Instrumentation Demo App

This is a demo app that we will use to complete challenges for the software instrumentation course.

About this project

This project is a gRPC server, written in Go, that provides few endpoints to manage courses catalog and bookings for a fake online course marketplace. This project uses library named gRPC-gateway which provide a RESTful API endpoints proxy. So, while the implementation is actually a gRPC server, you can also access it by using curl or any other way you used to.

Getting Started

Pre-setup

I have prepared some basic setup here including the following:

  • Docker compose file to start few dependencies.
  • Logger initialization which will write the logs to stdout and file located on logs/app.log. Thus, you can just directly use zerolog to log your application. You can find the initialization on server.go.

Running the application

  1. Make sure you have terminated all running containers from other projects if any. Run docker compose down on the other project if necessary.

  2. Set these environment variable in your profile (e.g. ~/.bashrc):

    export REDIS_PASSWORD=<set to password you like>
  3. From this project directory, start all dependencies with docker compose for this project:

    make bootstrap
    docker compose up -d

    Make sure you have make installed. If not, run apt install make or whatever you need to do to install make on your machine.

    If you get error when running make bootstrap because some dependencies are missing, just install them.

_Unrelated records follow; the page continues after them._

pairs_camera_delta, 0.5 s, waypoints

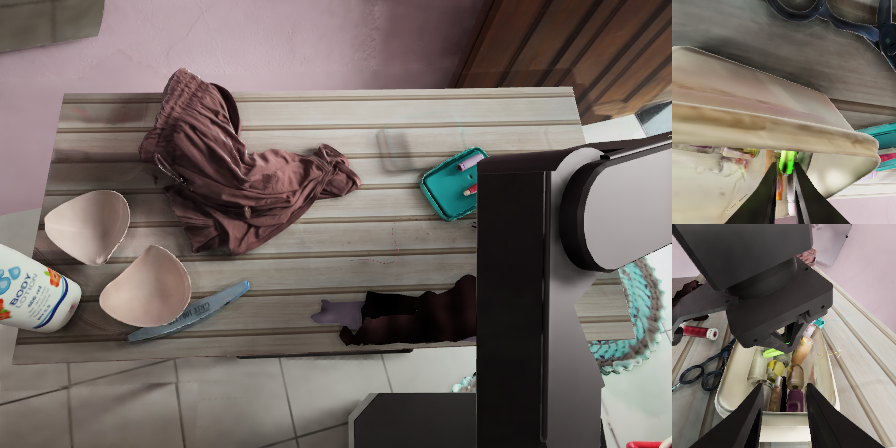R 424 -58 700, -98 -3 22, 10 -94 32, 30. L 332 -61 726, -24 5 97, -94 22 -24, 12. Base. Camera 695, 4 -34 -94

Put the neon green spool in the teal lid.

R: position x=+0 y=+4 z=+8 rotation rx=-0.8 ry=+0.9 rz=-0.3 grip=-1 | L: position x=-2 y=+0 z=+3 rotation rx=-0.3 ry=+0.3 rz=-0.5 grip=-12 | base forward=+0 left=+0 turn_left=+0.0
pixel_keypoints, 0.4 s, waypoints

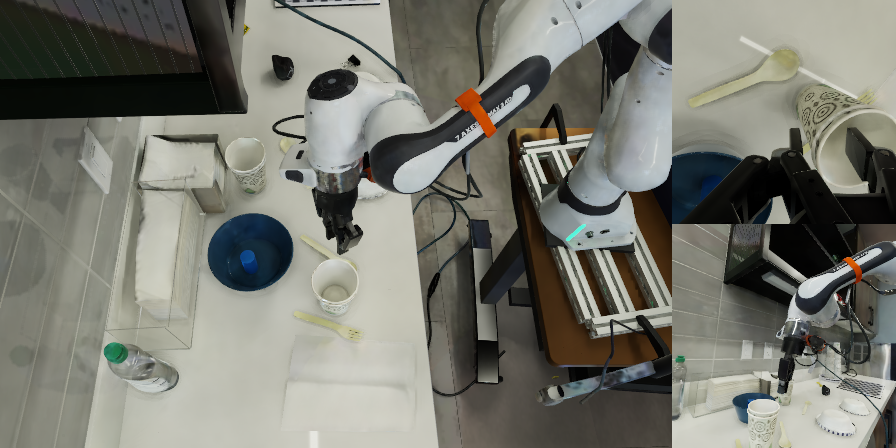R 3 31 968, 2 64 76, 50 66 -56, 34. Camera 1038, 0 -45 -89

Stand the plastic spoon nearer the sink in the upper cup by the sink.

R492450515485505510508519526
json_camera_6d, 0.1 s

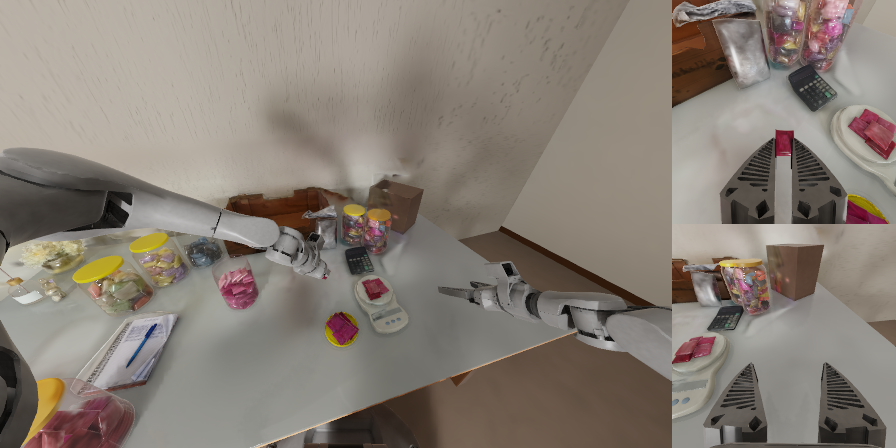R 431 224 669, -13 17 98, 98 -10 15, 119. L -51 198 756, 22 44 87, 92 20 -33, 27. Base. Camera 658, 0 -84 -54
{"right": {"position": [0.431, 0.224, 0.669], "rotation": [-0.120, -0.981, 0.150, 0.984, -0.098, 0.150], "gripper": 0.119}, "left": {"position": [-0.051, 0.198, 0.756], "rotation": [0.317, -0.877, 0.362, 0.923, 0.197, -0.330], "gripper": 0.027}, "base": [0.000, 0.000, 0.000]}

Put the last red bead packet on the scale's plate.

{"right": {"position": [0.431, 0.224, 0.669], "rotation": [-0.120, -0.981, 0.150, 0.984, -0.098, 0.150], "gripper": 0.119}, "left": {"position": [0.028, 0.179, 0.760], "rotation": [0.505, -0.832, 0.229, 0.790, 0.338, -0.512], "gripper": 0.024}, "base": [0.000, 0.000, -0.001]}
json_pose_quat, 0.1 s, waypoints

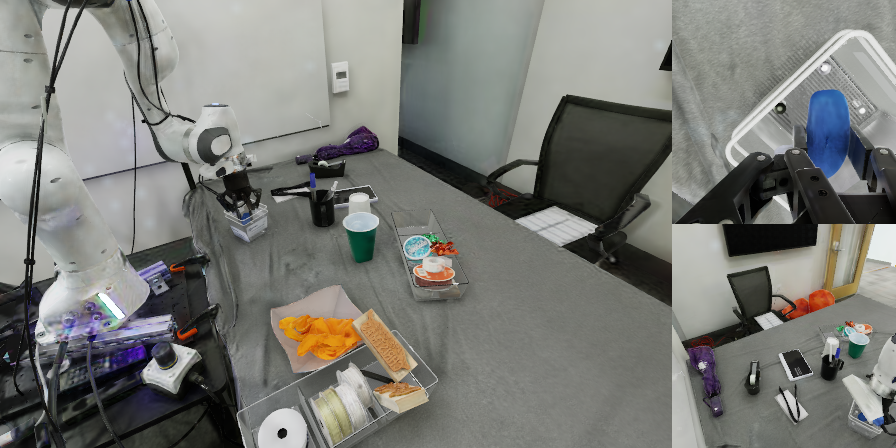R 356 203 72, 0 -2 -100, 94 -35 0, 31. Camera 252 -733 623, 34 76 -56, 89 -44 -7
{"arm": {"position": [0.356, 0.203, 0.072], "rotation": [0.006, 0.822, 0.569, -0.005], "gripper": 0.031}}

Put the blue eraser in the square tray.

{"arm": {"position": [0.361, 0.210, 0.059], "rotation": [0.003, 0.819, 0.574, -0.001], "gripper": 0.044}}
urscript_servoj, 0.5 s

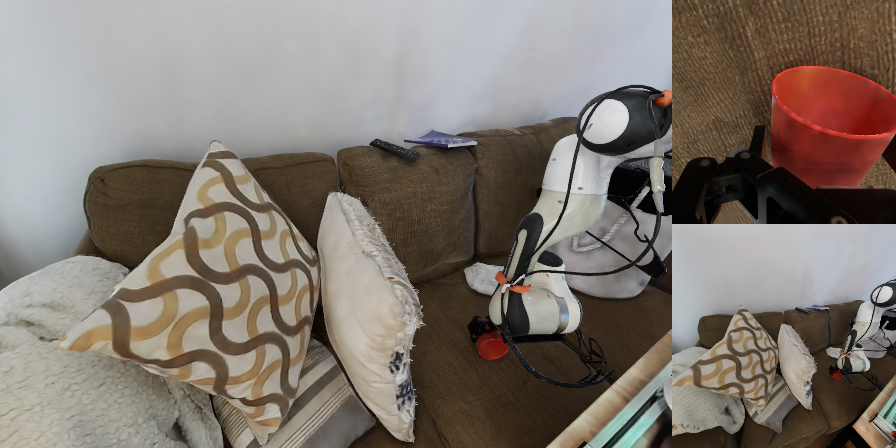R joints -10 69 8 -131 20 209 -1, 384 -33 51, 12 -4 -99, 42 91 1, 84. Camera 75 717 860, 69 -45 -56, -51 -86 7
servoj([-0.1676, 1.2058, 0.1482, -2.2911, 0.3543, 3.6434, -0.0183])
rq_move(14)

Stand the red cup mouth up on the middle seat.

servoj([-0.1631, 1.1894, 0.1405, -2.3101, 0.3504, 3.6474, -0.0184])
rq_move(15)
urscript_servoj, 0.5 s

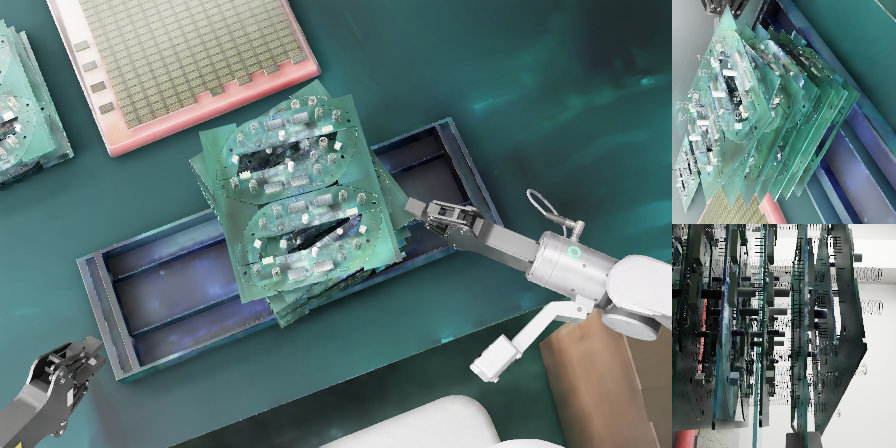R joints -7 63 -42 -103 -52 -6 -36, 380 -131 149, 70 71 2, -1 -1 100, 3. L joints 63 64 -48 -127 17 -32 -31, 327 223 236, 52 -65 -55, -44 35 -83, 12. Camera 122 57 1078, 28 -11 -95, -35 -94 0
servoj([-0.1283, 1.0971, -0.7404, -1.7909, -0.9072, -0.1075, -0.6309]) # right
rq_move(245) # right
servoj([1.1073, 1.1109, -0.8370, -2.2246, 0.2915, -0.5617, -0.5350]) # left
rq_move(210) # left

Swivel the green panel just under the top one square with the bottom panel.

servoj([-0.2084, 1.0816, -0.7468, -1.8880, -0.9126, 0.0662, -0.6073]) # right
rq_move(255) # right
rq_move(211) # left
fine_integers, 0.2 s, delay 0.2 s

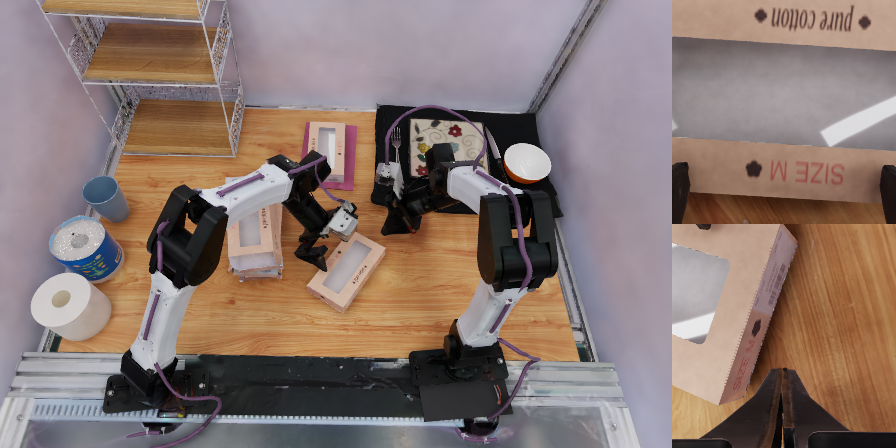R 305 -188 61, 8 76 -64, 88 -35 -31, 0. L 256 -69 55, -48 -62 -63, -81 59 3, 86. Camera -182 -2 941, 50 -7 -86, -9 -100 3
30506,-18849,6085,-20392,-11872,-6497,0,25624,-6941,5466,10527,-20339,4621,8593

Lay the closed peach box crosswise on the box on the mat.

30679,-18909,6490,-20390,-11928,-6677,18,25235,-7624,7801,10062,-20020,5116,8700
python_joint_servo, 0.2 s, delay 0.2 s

For instance, if you got this following errors:

    no required module provides package google.golang.org/grpc/cmd/protoc-gen-go-grpc; to add it:
        go get google.golang.org/grpc/cmd/protoc-gen-go-grpc
    

    In this case, run go get google.golang.org/grpc/cmd/protoc-gen-go-grpc.

    Please check the docker-compose.yml file to see what services are started.

  4. To start this API server, run:

    make course/server

    You should see that HTTP server starts at port 8800 and gRPC server starts at port 9900.

  5. Seed the database by running the following command from this project directory

    make course/seed

    If necessary, you may update the data after it is seeded to database. Or you can truncate the database and re-seed it if necessary.

  6. Check out list of available APIs from the swagger docs. Go to http://localhost:8800/swagger. You can try out the API from there as well if you want.

Running load generator

Load generator here is used to test your implementation.

While you may see the implementation of the load generator, I suggest you to not do that. Instead, you should treat the load generator as a black box so that you can fully understand how the API clients interacting with your API only by using instrumentation you set.

  1. Make sure you have python 3.x installed.

  2. Install virtualenv

    pip install virtualenv
  3. Go to locust directory under scripts directory. Crete and activate a virtual environment

    cd scripts/locust
    virtualenv .venv
    source .venv/bin/activate
  4. Install the required dependencies for the load generator

    pip install -r requirements.txt
  5. Run the load generator

    locust -f locustfiles --class-picker --modern-ui -H http://localhost:8800
  6. Open your browser and go to http://localhost:8089. You should see the locust dashboard. There are two users scenarios:

    • GeneralUser is the scenario that you can use to test several APIs. Use this for most of the time when working on the final challenges. You do not need to spawn a lot of users to test this scenario. One or just a few users are enough.

    • CompetingUser is the scenario that you can use later when working on the tracing final challenge. The scenario is designed to simulate a competition between users when making the reservation. You need to spawn a more users to test this scenario to see how it might impact the performance of the system.